Thursday, March 25, 2010

Octopus and Creepers

Yesterday we went out to a reef on a small island off of Suva for my marine biology lab. We got thrown off of the boat and spent a few hours wading around, laying out a couple of lines and counting and measuring the live coral along each one. We were in knee deep water the whole time...so much for trying to not ruin my sneakers, but it was worth it. I spent the whole time splashing around looking at the many types of fish and animals and other cool things there.

Thanks to my friend that I made in lab that day, Lilly, I now have pictures!

You can't really see the color all that well, but there were a bunch of these deep blue starfish everywhere. I was very excited.


Me being overly excited and a little deranged-looking over a big clam shell that another girl in my group (Muni, she's the one crouched down actually doing work next to me) found. There were also red sea urchins everywhere, and although most of what we were walking on was dead coral, there were some really cool live ones (including a big fanned out sponge that was super sticky when you touched it). There were pockets of tiny brightly colored (mostly blue) fish around the few live corals that we found.

A banded octopus! I saw something moving around and watched it slink over the rocks for a while, changing colors to blend in with everything, and when I stepped closer to it it flashed its banded pattern, so I gave it some room. So cool!

Me, Lilly, and Lilly's friend Mere on the boat ride back from the reef to campus. This was my first trip to a reef in Fiji so I was really happy.

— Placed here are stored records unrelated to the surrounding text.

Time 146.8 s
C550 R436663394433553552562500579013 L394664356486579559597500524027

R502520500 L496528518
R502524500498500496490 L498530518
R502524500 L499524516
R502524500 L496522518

Today we had Fijian, where we spent the first hour pestering our professor with many questions because we didn't really feel like doing actual work. We found out that he speaks all dialects of Fijian (there are over 300), Samoan, Tongan, some languages spoken in the Solomon Islands, French, Russian, and German. So he's pretty much a boss. We also found out that Fijians have a different sense of eating...as in they say that you drink mangos, pineapples, and other juicy fruits. So, if I told someone that I ate a mango, that would be wrong. Also, Fijian ideas on family are very different. You consider all of your cousins your brothers and sisters, and male and female cousins that are related as parallel cousins (if they are related through their mother's sister, or through their father's father), interaction between these two cousins is forbidden. As in, they're not supposed to speak to each other or even be in the same room. Fijian fathers are not typically the ones that raise their own children; instead, discipline is handled by the mother's brother, who serves as the main authority figure in the family. It's very, very different. Our professor made it sound like this was pretty common, especially outside of the cities. Another not so fun thing I learned in class is that we have 2 midterms (a written and an oral exam) the week between Easter and spring break. This doesn't bode well for me, since I already have 3 midterms that week, so now I have 5 exams in 4 days. I guess this is payback for me never really having to do work here? It won't be anything like exam periods at Williams but I still think it's going to suck pretty bad.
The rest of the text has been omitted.